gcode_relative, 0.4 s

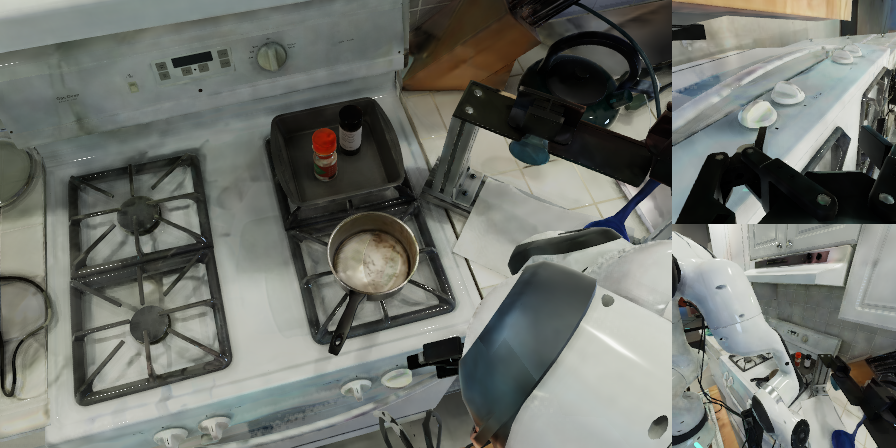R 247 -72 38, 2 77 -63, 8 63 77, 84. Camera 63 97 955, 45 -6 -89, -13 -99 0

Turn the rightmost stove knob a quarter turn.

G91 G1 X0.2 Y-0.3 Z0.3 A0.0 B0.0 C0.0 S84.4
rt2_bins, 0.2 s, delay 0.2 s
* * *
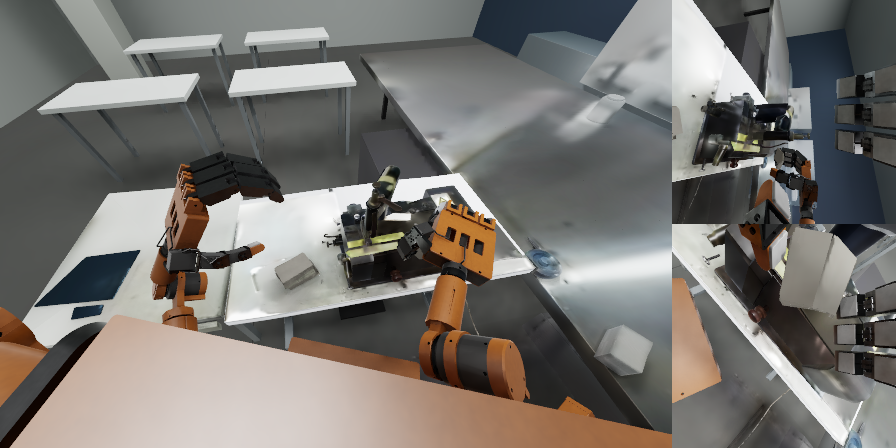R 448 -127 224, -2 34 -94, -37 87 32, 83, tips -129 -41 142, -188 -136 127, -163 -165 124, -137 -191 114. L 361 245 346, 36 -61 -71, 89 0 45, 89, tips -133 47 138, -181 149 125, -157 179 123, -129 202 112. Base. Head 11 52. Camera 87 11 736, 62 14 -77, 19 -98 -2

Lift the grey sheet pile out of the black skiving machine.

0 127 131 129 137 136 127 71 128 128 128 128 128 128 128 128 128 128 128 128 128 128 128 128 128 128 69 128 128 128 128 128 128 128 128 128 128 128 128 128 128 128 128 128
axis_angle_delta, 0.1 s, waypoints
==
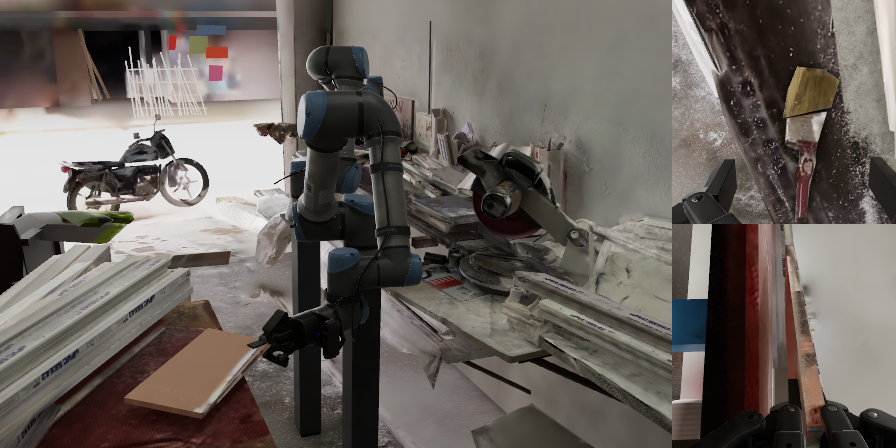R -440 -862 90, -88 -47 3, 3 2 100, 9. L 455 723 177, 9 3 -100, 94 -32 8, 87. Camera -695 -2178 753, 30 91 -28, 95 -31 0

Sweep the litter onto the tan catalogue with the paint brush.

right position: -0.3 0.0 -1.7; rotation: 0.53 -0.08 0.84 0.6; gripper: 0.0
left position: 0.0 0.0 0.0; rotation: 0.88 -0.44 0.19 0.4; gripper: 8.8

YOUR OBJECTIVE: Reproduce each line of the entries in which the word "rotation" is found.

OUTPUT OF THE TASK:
right position: -0.3 0.0 -1.7; rotation: 0.53 -0.08 0.84 0.6; gripper: 0.0
left position: 0.0 0.0 0.0; rotation: 0.88 -0.44 0.19 0.4; gripper: 8.8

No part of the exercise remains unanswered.